But I have a hard time feeling sorry for some of them. Let's take two recent examples of clear cut discrimination:
A gay student at a conservative Christian college created a series of YouTube videos "talking about my story and explaining what it was like growing up as a gay Christian in the conservative South." He was promptly fired from his campus job and lost his financial aid. He transferred to another school with a more welcoming environment.
In today's news we learned about a Catholic high school teacher fired from her job after she announced to a room full of coworkers that she is a lesbian. "I didn't know what that would mean, but frankly I was hoping someone in a position of power at the school would show up and say, 'This really sucks, but we love you,'" she told the local news. The same school forced their president into resigning after finding out he is in a same-sex relationship.

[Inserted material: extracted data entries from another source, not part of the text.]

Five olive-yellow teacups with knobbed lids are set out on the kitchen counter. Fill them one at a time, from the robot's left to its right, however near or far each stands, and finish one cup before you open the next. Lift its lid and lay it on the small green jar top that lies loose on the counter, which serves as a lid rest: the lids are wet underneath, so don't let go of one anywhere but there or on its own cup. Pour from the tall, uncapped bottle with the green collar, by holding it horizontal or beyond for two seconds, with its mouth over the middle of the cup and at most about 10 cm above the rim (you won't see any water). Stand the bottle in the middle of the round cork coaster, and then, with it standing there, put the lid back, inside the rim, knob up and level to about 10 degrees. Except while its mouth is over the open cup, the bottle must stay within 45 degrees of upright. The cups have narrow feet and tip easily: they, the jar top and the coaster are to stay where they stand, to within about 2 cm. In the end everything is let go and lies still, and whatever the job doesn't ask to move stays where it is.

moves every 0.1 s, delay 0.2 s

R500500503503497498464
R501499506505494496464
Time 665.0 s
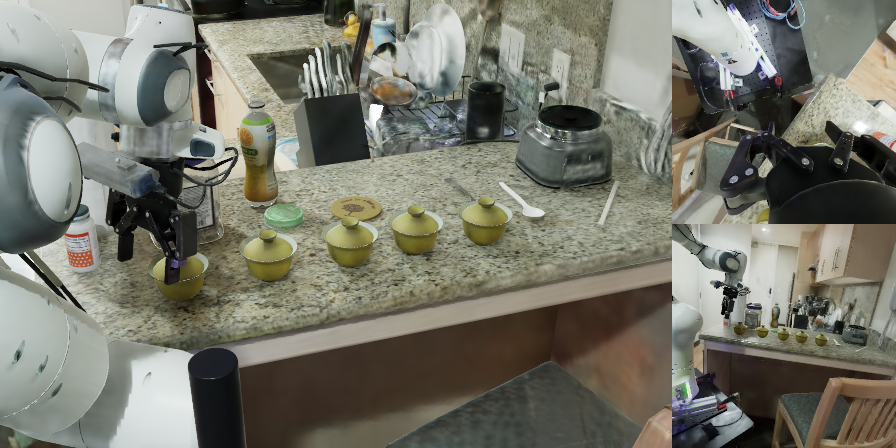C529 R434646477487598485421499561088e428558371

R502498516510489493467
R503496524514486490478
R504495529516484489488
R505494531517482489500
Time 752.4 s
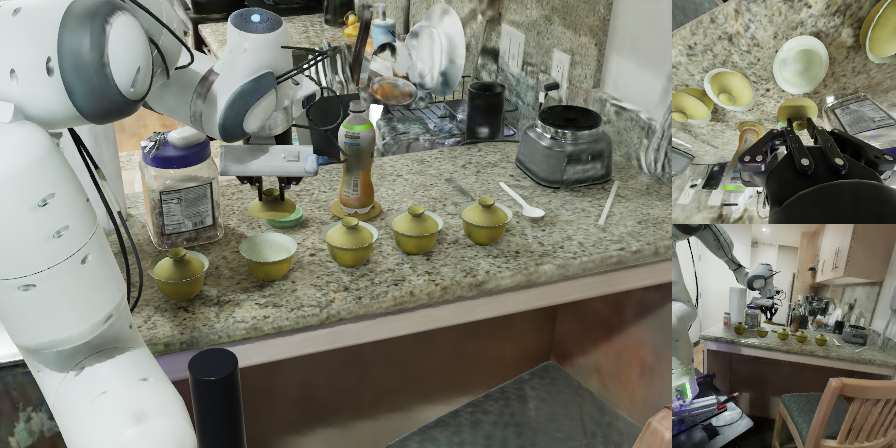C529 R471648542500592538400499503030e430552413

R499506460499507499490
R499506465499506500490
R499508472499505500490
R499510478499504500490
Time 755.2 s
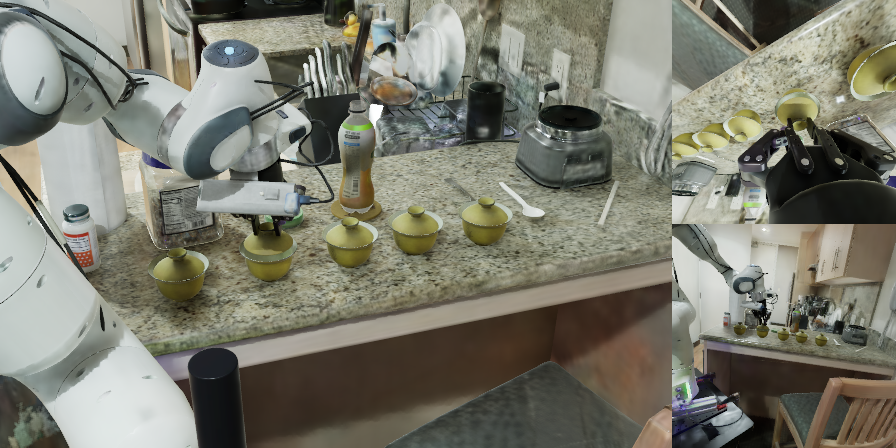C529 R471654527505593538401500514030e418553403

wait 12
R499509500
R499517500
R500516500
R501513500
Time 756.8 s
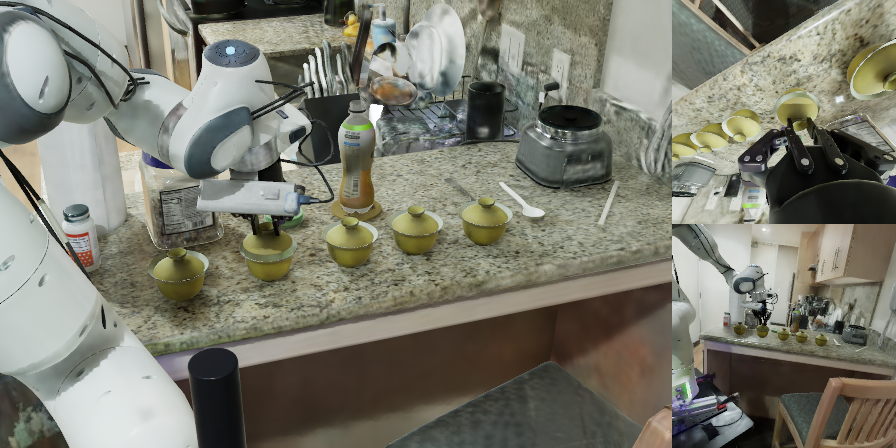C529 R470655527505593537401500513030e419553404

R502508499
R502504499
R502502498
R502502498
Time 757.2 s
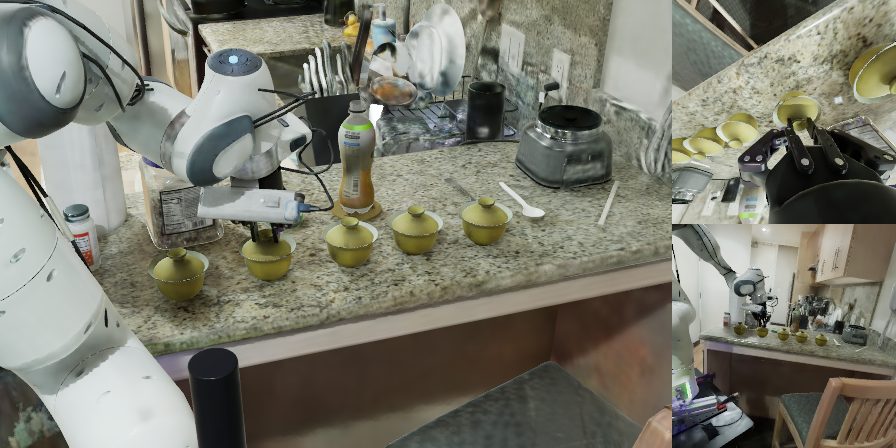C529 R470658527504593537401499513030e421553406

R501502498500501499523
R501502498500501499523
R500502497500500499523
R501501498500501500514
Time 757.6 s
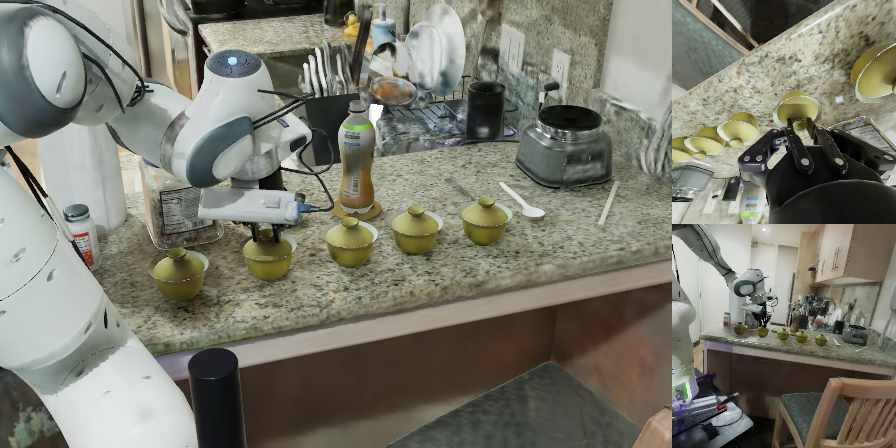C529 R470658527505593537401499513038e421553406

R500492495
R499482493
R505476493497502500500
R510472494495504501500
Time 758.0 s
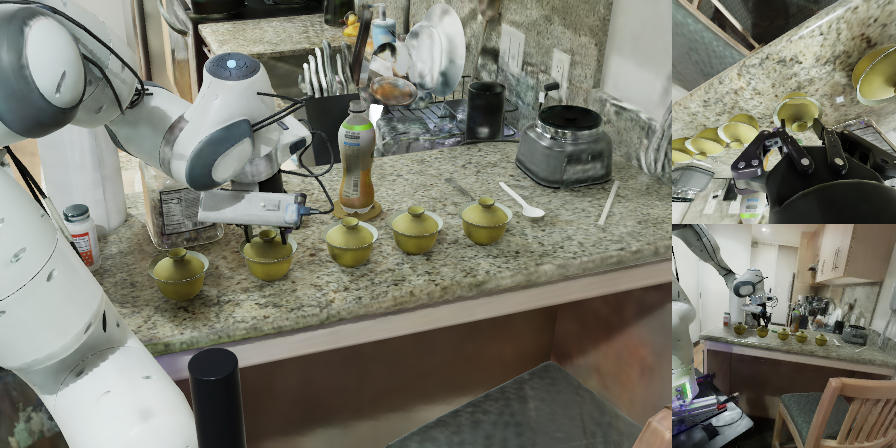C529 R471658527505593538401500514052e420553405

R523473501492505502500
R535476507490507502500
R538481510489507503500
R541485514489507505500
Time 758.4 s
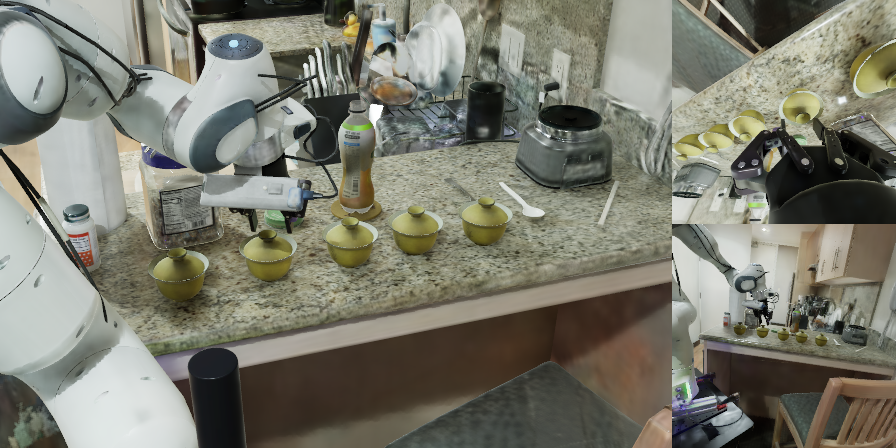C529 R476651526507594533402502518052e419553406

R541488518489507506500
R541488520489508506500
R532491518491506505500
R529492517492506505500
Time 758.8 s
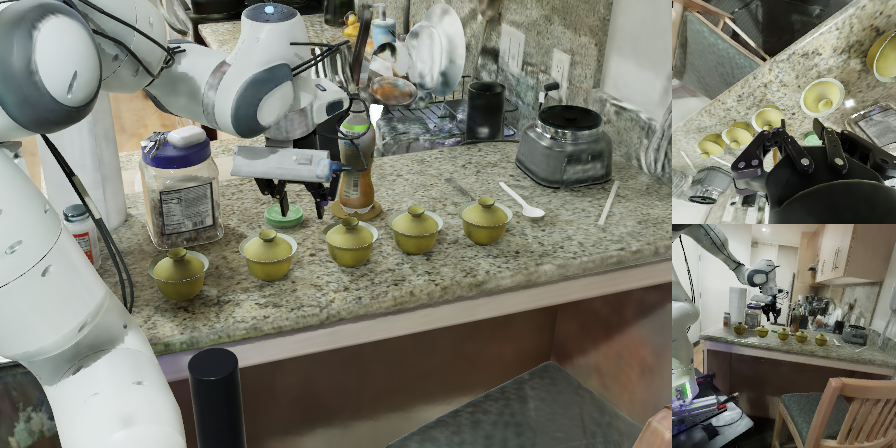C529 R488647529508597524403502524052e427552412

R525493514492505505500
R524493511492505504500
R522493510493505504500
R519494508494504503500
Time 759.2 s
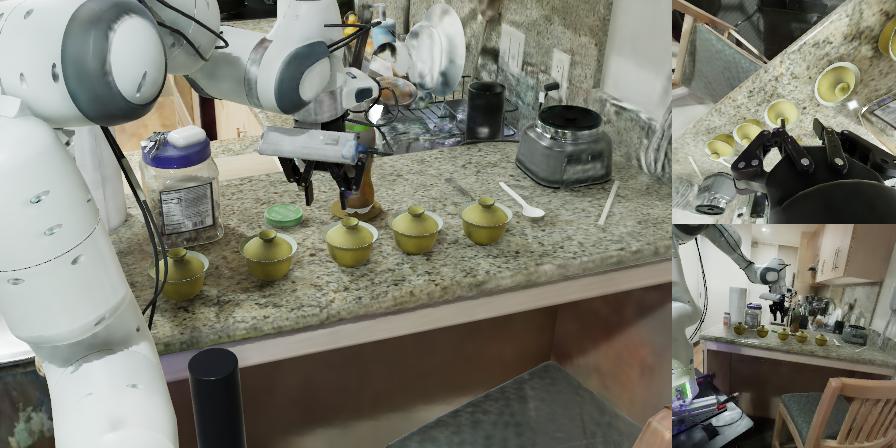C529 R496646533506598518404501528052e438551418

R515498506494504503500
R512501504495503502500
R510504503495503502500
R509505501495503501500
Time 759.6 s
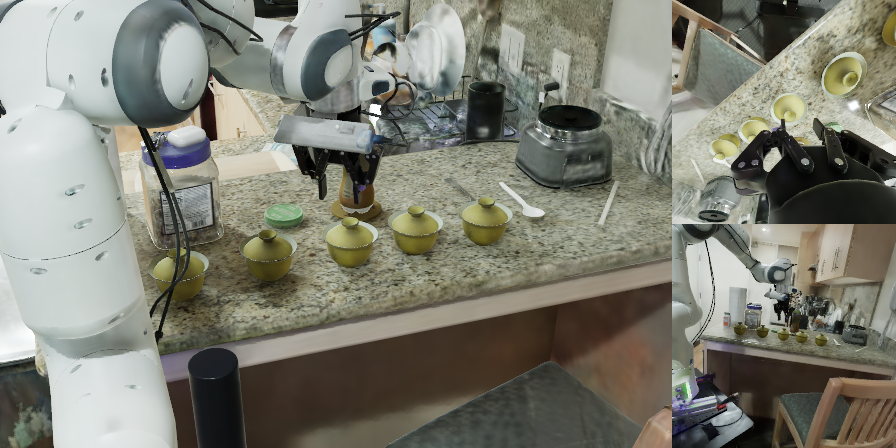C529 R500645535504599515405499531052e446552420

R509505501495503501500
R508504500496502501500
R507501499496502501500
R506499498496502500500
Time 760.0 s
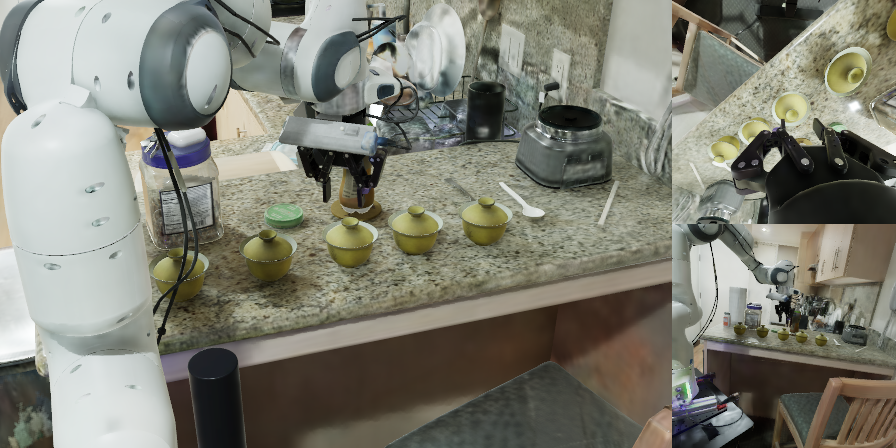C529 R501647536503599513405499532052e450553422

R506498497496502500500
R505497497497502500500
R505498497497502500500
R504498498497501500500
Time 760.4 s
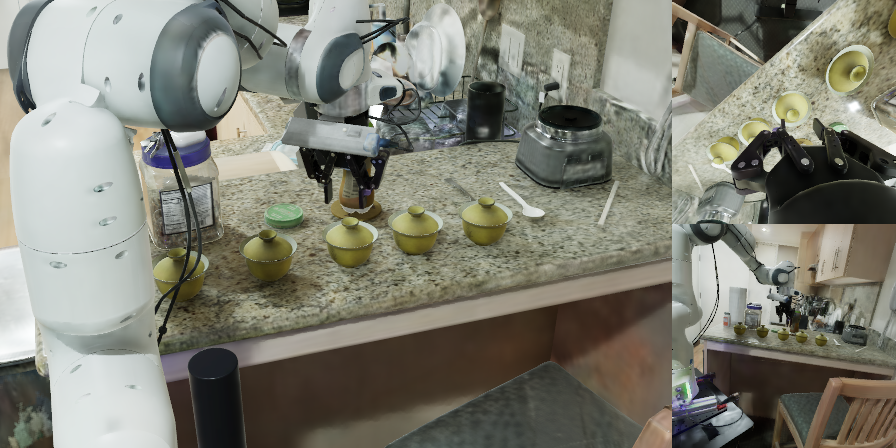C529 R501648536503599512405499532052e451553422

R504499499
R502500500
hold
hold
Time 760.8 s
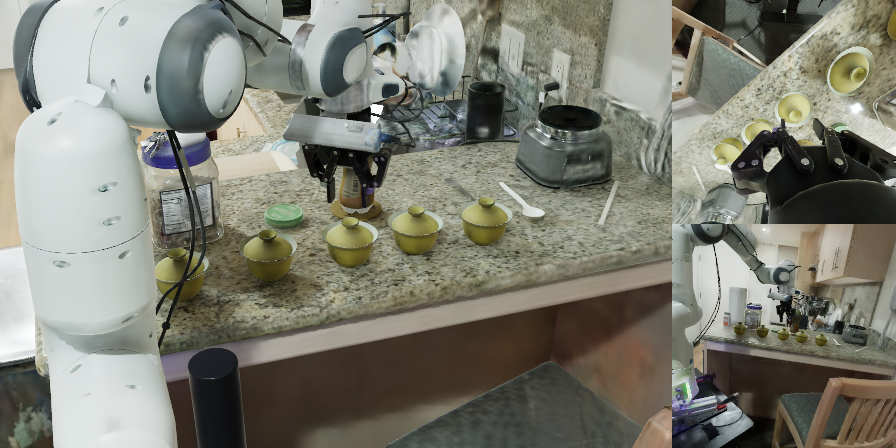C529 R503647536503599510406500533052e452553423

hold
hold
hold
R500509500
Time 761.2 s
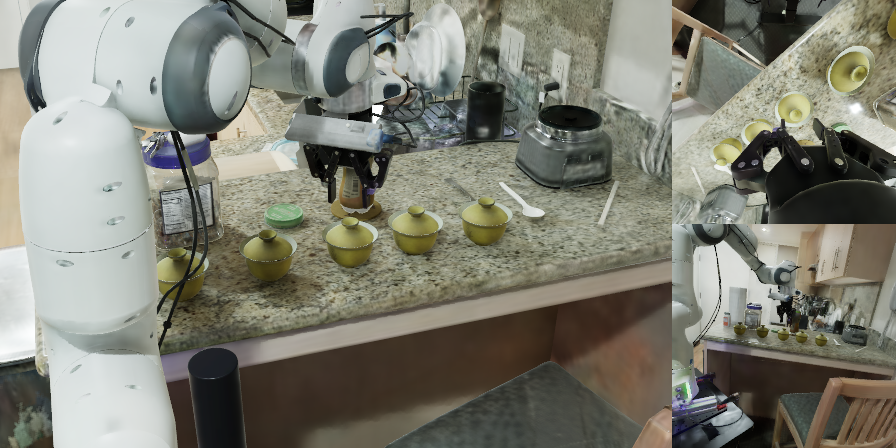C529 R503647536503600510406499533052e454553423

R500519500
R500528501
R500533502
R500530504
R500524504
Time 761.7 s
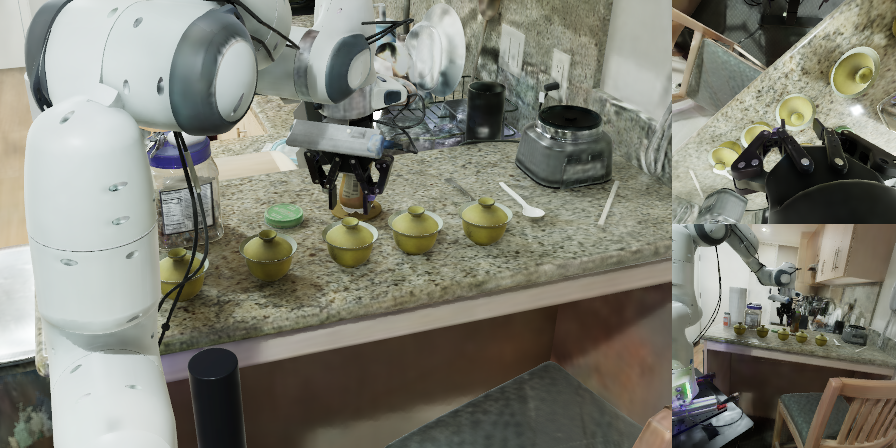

Both of these schools have made it clear that they disapprove of LGBT people and, as religious institutions, they have the right to discriminate based off their religious beliefs. We can argue that such an exemption is wrong until we're blue in the face, but that's not going to change the current law and with all of the religious exemptions written into any pro-LGBT legislation, it's not about to change any time soon.
So should we feel sorry for these victims? After all, they made the choice to attend or work at those schools and there are plenty of other options. If they decide to put themselves in that position, is it reasonable to say, "This was poor decision making on your part. You could reasonably assume this would happen."?
Editors' Note: This post has been edited to add "because of their sexual orientation or gender identity" to the first sentence. While that was intended, it wasn't spelled out.